A portable device designed to identify small amounts of toxics, such as toluene, is used in Texas A&M University’s mobile testing van by an employee of its maker, Inficon.


He sees the missing link for creating systems for lower cost onsite treatment of water mixed with oil, microorganisms, solids, and chemicals as the ability to constantly detect changes in what is flowing in and out of the system.

While there is an array of water-testing devices available for offshore producers telling them how much oil is left in water after most of it is removed, testing on land means sending samples off to a laboratory. “Most people fall back on sending samples to a lab and 2 weeks later, they get the result,” Burnett said. “It is hard to design a system that runs automatically without some sort of monitoring.”

The monitoring testing program brings together partners from academia, business, and government. Group members are offering more than USD 900,000 worth of support that will be added to a USD-3.5-million grant from the Research Program to Secure Energy for America (RPSEA) to search for better ways to monitor water quality and air emissions from unconventional exploration.

The project title is “Reducing the Environmental Impact of Gas Shale Development: Advanced Analytical Methods for Air and Stray Gas Emissions and Produced Brine Characterization.”

Increased interest in online monitoring is a response to multiple challenges associated with Burnett’s goal of seeking out and testing available technology to speed adoption of new ways to treat produced water for reuse, which has focused on improved membranes.

“We are trying to set up a network,” Burnett said. “Anyone with a gizmo that measures better, let’s look at it.”
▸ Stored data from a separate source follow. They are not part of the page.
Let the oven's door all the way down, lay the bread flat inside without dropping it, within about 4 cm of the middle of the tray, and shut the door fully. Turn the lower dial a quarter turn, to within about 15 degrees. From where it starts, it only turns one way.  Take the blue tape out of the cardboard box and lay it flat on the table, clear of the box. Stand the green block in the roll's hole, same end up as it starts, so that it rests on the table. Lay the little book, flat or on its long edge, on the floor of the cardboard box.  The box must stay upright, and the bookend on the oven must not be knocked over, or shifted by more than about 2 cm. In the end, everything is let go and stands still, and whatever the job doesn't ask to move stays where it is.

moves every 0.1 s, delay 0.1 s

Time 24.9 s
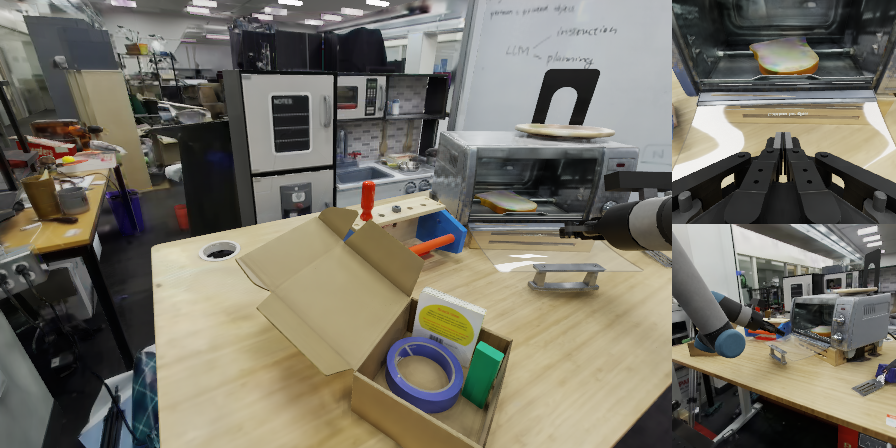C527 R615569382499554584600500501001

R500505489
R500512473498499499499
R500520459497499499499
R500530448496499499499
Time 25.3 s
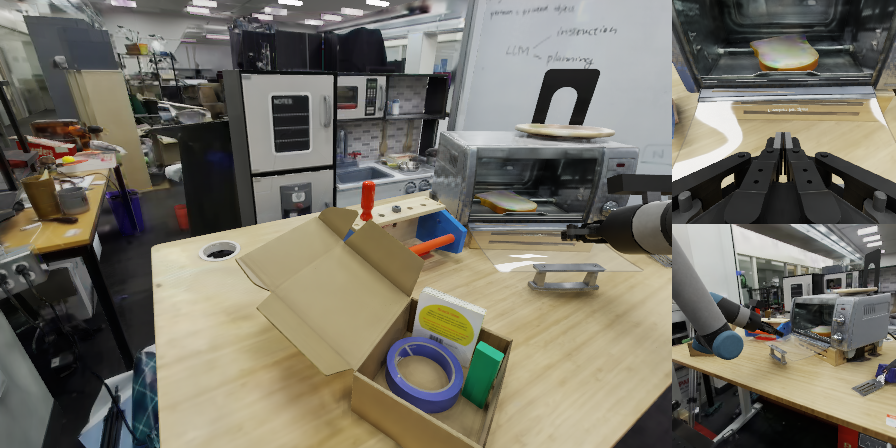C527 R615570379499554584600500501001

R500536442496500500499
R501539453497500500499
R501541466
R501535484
But this will require finding and adapting devices capable of doing the job at a price that is in line with onshore budgets, which are tight compared with offshore operations.

Onshore produced water processing for reuse is competing with water disposal using injection wells, which in Texas costs relatively little. Even a basic, continuous oil/water metering system for an offshore platform will cost more than USD 100,000, including installation, and it monitors water from multiple wells.
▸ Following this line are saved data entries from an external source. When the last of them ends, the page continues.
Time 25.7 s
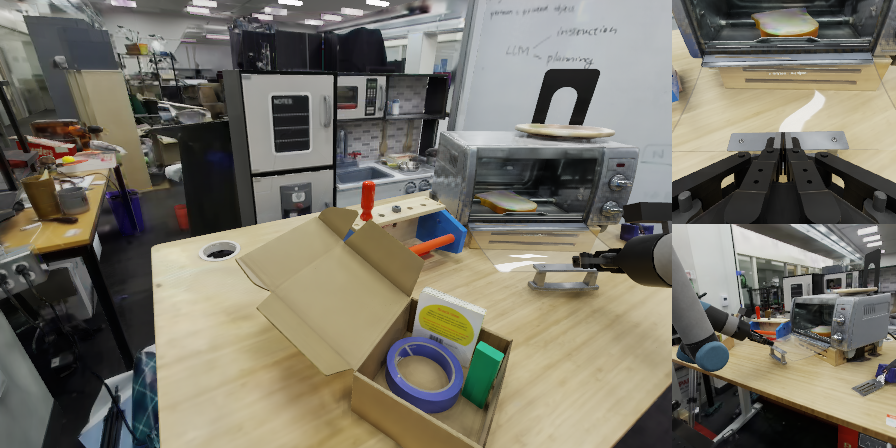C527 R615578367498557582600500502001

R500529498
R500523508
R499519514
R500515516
Cost is more of an issue onshore. Generally the budget per well for water treatment is far less on land than in the ocean, there are far more wells to track, and the information sought goes beyond what is measured offshore where the focus is on oil concentration.

Those are of interest to Burnett, because small amounts of oil can quickly foul a membrane system, making it a less cost-effective portable treatment option. He would also like to measure all the organic materials present—the total organic content. Organic materials, such as gels flowing back after fracturing, could promote bacteria growth and damage reservoirs by leaving residue.

If the water is treated to near the quality of drinking water, potential users will want to know for sure the process consistently removes toxic chemicals, which are an issue even in very low concentrations.

“It is a tough sell,” Burnett said. “You have got to show numbers. You cannot assume they will believe you.” The portable lab in a trailer Burnett has used to test and publicize new water treatment methods is increasingly being used as a water analytics testing site.

The A&M team is trying out a device from General Electric for measuring total organic content, and a suitcase-sized device developed for the US military by Inficon to detect even small quantities of benzene, toluene, ethylene benzene, and xylene. The presence of even small amounts of those would be a serious problem if treated water was used for watering vegetation or in road construction.

Both devices have performed well when tested, said Carl Vavra, an assistant research scientist at Texas A&M Research Institute, who is working with Burnett on produced-water testing.

But cost is a concern. Burnett said he could afford to buy a used version of the GE devices, which costs USD 30,000 new, but he had to borrow the Inficon unit, because the USD‑150,000 price is beyond his budget.

It is an early-stage search with big obstacles to navigate. Still, looking ahead, Vavra said, “the potential is the sky for inline analysis.”